Contudo, companheiro Marx, o que temos na realidade é mais uma medida de recomposição do capital privado e de exploração na relação capital-trabalho. Não por acaso as iniciativas privatizantes incidem sobre aspectos básicos ou fundamentais da vida em sociedade, a exemplo da educação, saúde, segurança etc. tendendo à liquidação de tudo que não seja rentável em curto prazo, ou por outra, tornando o que é considerado não rentável, para o Estado, em fonte de renda para o capital privado. No caso da educação – que nos interessa mais diretamente – a privatização ocorre tanto no plano direto, com a conversão de instituições de ensino em empresas, quanto indiretamente, à medida que passam a ser gerenciadas por princípios da administração privada e avaliadas pelo quesito produtividade (CHAUÍ, 2003).

Em relação à desregulamentação de direitos, Montoro (2014) assevera que até meados do século XVIII, quando se instalam as relações de produção capitalistas, não havia regra alguma que regulasse a relação capital-trabalho.

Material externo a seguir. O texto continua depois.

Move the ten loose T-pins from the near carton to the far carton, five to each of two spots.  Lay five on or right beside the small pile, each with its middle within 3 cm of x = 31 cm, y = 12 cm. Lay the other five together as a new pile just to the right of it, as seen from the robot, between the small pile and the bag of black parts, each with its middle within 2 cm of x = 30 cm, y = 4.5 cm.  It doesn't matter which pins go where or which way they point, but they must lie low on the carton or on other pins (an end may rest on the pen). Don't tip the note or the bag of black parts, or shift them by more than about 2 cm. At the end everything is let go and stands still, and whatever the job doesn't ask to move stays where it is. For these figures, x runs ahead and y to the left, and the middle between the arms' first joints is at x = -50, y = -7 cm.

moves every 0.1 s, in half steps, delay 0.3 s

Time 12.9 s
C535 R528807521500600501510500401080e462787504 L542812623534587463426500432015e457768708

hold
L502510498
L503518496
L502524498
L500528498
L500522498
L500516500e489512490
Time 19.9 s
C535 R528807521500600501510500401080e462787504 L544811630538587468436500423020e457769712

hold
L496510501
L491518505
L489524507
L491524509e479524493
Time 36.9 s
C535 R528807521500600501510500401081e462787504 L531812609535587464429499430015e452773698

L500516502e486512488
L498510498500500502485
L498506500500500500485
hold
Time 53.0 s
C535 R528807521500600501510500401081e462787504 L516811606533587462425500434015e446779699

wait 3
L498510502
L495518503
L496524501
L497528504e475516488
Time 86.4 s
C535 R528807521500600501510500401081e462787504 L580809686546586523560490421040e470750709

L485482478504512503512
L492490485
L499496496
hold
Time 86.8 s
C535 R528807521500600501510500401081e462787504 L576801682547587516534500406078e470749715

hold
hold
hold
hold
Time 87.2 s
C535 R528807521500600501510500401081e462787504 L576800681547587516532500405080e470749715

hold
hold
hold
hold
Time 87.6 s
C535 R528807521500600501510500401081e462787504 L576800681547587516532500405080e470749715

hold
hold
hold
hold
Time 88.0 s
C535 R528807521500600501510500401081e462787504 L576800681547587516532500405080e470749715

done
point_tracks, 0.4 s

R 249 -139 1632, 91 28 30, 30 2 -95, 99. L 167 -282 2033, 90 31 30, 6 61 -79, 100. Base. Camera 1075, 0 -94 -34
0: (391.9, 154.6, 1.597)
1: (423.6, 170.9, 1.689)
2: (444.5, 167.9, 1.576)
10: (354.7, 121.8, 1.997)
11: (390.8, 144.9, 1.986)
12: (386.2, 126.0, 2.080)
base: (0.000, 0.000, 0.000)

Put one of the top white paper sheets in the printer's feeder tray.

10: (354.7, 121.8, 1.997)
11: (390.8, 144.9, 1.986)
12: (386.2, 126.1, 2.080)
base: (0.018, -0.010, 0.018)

Jornada de trabalho, descanso remunerado, equivalência de salário para mesmas funções, limite de idade para ingresso no mercado de trabalho, seguridade previdenciária, dentre outras questões, como você Marx, bem sabe, foram objetos de lutas históricas dos trabalhadores, fatos que os impulsionaram às organizações de classe – como sindicatos e partidos.

Foi ao longo de décadas que a classe trabalhadora exigiu reformas e conquistou direitos fundamentais, a serem regulamentados – mesmo que a contragosto, pelo Estado burguês. Sabidamente, a regulamentação desses direitos nunca foi tranquila, nunca deixou de ser um ponto de tensão, gerado por interesses de classe conflitantes. Para a classe trabalhadora e como marco civilizatório – trata-se indiscutivelmente de direito! Mas sob a ótica da burguesia, trata-se de concessão ou benefício! Sendo assim, quanto maior o refluxo da acumulação, mais a atenção empresarial se volta para o recuo das supostas concessões, e a intensidade dos ataques se mostra diretamente proporcional ao entendimento dos mesmos como obstáculos para a acumulação.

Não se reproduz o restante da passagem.